Steadfastness as a Working Rational Strategy
Many of us have come to believe that the idea of the liberation of Palestine or of steadfastness (somoud) in the face of Zionism is excess political baggage from the bygone fifties and sixties. Many of us now believe that these are slogans, perhaps poetry, that doesn't effectively tackle the hard questions posed by current political reality. A careful analysis of the concept of steadfastness however may prove that it still could be an effective, even indispensable strategy in achieving our political goals in the coming century. This conclusion emanates from a cold, hard, objective look at the role of steadfastness in winning wars.
In the Napoleonic wars and for several decades afterwards, conventional military wisdom dictated that one first bombard enemy lines heavily with cannon balls, then proceed in coordinated waves to finish off remaining pockets of enemy resistance with rifles and bayonets.
With the advent of the assembly line in industry and the invention of machine guns that could fire several rounds of bullets, little pockets of enemy resistance that survived the aftermath of heavy bombardment could mow down wave after wave of advancing troops. This meant that the advantage moved from the offense to the defense. World War I, therefore, was a war of stalemates. Defenders who went on the offensive after thinking that they had taught the enemy a lesson found themselves being taught a similar lesson as victims of the savage carnage of machine gun warfare.

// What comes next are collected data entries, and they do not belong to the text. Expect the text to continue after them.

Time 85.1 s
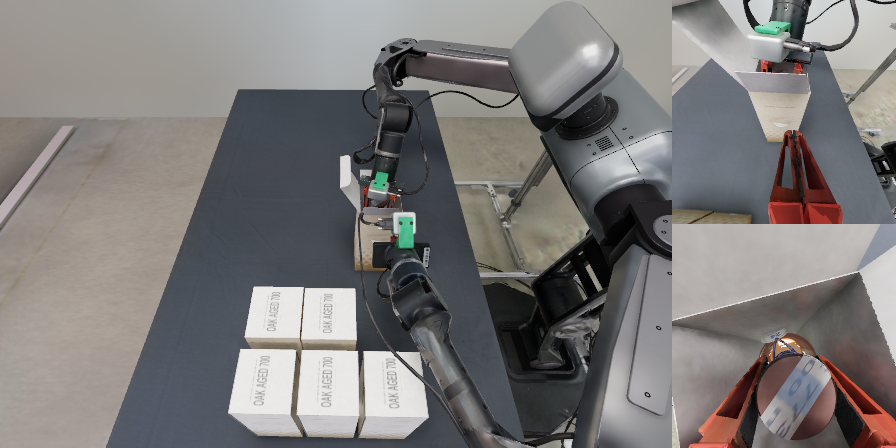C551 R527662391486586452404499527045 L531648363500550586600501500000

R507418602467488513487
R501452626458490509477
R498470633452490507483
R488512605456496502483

As civilian industry became more capital-intensive, the Germans handled this problem in World War II by introducing the tank onto the battlefield and by developing the concept of Blitzkrieg. In Blitzkrieg strategy, massive bombardment a la the Napoleonic wars would be concentrated on a small section of a well-fortified defense line (like the famous line of Magineaux), after which tanks would plow (Blitzkrieg) through that particular section. Infantry troops then could walk safely behind these moving steel fortifications, protected from hostile machine gun fire. Once that initial penetration was achieved, defending troops on other parts of the defense line would be surrounded, after which they would have no other choice but to try to negotiate a surrender. The collapse of their seemingly impenetrable defense line would lead them to conclude that it would be wisest to preserve their lives by fleeing or giving up.
The Soviets were the first to deflate the effectiveness of the German Blitzkrieg as a strategic weapon in World War II. After the initial penetration unto Soviet lines is made, and it always does when you concentrate such large forces on only a tiny section of the long defense line, the Soviet commanders would order every Red Army group on the other parts of the defense line, surrounded or not, intact and refurbished with supplies or not, to hold down their positions STEADFASTLY to the last fighter regardless of what is happening else where. No surrender. No treaty. No retreat under any circumstances. Just fight on behind your line so it may become the base for a counter-offensive in the future or at least to prevent further advancement by the Germans from opening up loopholes elsewhere. The legendary steadfastness of Stalingrad was the product of this rational choice.
This was NOT conventional military wisdom at the time though. To keep on fighting after the collapse of your overall defense line and plan due to a Blitzkrieg or an encirclement was deemed by contemporary military strategists a form of deadly stubborn vanity, emotional at best. But the Soviets called it STEADFASTNESS. And this is not poetry or sloganeering, even though it surely sounds pretty to a Palestinian ear. Steadfastness WORKED as an effective tangible strategic defense against Blitzkriegs. Of course, the Soviets also developed the RPG, the light anti-tank rocket launcher which could be carried and launched by a single foot soldier off the shoulder.
In fact steadfastness worked so well that the Germans adopted it in the face of encroaching American and Soviet troops later on. And I will not elaborate here on how German steadfastness was eventually overcame and the dear price that was exacted of the allies in the process. Because in the end, when theres a will, theres a way. What matters for us here and now is to know that until today, the Blitzkrieg is still the primary Israeli method of offense, except that planes are used in conjunction with cannons of the modern variety in the preliminaries. I believe that the Israeli army is capable of reaching as far as Morocco in a Blitzkrieg under aerial cover, but that wont mean political or military defeat for us unless we elect to give up the rational choice of steadfastness as happened in many previous wars with Israel. Note please that the political applications for this line of thinking are endless.
Note also that the RPG is so simple to make that the PLO used to manufacture the launcher itself back in the seventies (but not the rocket head). SAM7s and Stinger missiles are the aerial equivalent of RPGs today. Note as well that Beirut in the summer of 1982 was a prime example of steadfastness THAT WORKS. FOR WHEN WE FIND THE WILL TO FIGHT, WE WILL FIND A WAY TO SUCCEED as we did in South Lebanon, or Gaza during the Intifada.